Haplotype association analyses to inform future fine-mapping of IHNV resistant QTLs

Authors: SETZKE, CHRISTOPHER - University Of Washington; Palti, Yniv; Vallejo, Roger; PURCELL, MAUREEN - Us Geological Survey (USGS); GAO, GUANGTU - Collaborator; Liu, Sixin; MARTIN, KYLE - Troutlodge, Inc; NAISH, KERRY - University Of Washington

Submitted to: International Conference on Integrative Salmonid Biology
Publication Type: Abstract Only
Publication Acceptance Date: 1/2/2024
Publication Date: 3/11/2024
Citation: Setzke, C., Palti, Y., Vallejo, R.L., Purcell, M., Gao, G., Liu, S., Martin, K., Naish, K. 2024. Haplotype association analyses to inform future fine-mapping of IHNV resistant QTLs. International Conference on Integrative Salmonid Biology. 0311:0314.

Interpretive Summary:

Technical Abstract: Genome-wide association studies (GWAS) can identify quantitative trait loci (QTLs) associated with complex traits. However, trait-associated SNPs rarely detect the casual variants, especially when GWAS is performed using lower-density marker panels. Recombination events between markers and variants can diminish the utility of marker-assisted selection in aquaculture, or in tracking fitness traits in wild populations. Therefore, higher resolution mapping is frequently employed to identify markers more closely linked to causal variants or candidate SNPs for further investigation. In large mapping populations, it is often more efficient and cost-effective to sequence individuals that are segregating at a QTL, rather than attempt to perform high resolution genotyping on all individuals used in the initial GWAS. Here we describe an analytical approach to achieve this objective in two commercial lines of rainbow trout. QTLs for infectious hematopoietic necrosis virus (IHNV) resistance were previously detected using 57K SNP array genotype data from 100 (N=1,867) and 103 (N=1,772) full-sib families from the two lines respectively. Here, QTLs that were shared between commercial lines or explained a considerable proportion of the additive genetic variance within lines were prioritized for further statistical analysis.
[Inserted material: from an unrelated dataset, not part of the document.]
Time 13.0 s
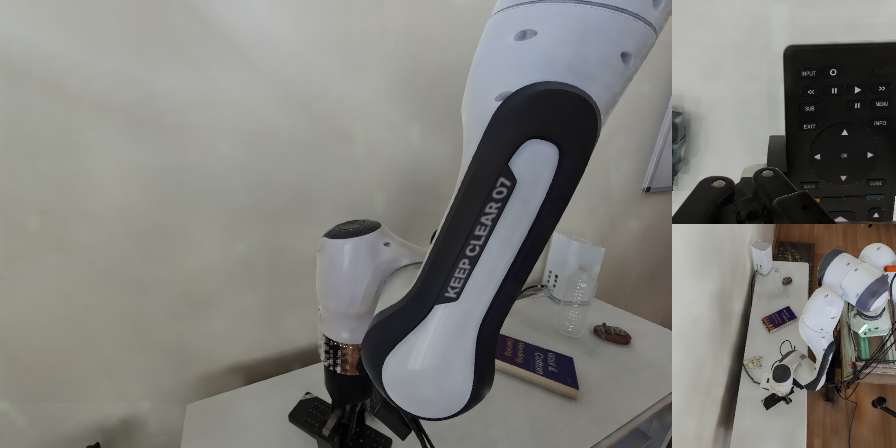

Chromosomes were phased and 3-SNP haplotypes spanning >0.5Mb within these QTL regions were constructed. Haplotype inheritance error was measured, and association analyses were performed to identify specific haplotypes associated with resistance and susceptibility to IHNV. The Pearson correlation coefficient was then calculated between the number of resistance haplotypes in the two parents and IHNV survival rate in their offspring in order to estimate the combined phenotypic effects of haplotypes at several QTL. Offspring of parents segregating at resistant and susceptible haplotypes were then selected for future high-density sequencing. This approach can help inform future fine-mapping studies from lower-density SNP arrays and improve marker-assisted selection in commercial aquaculture.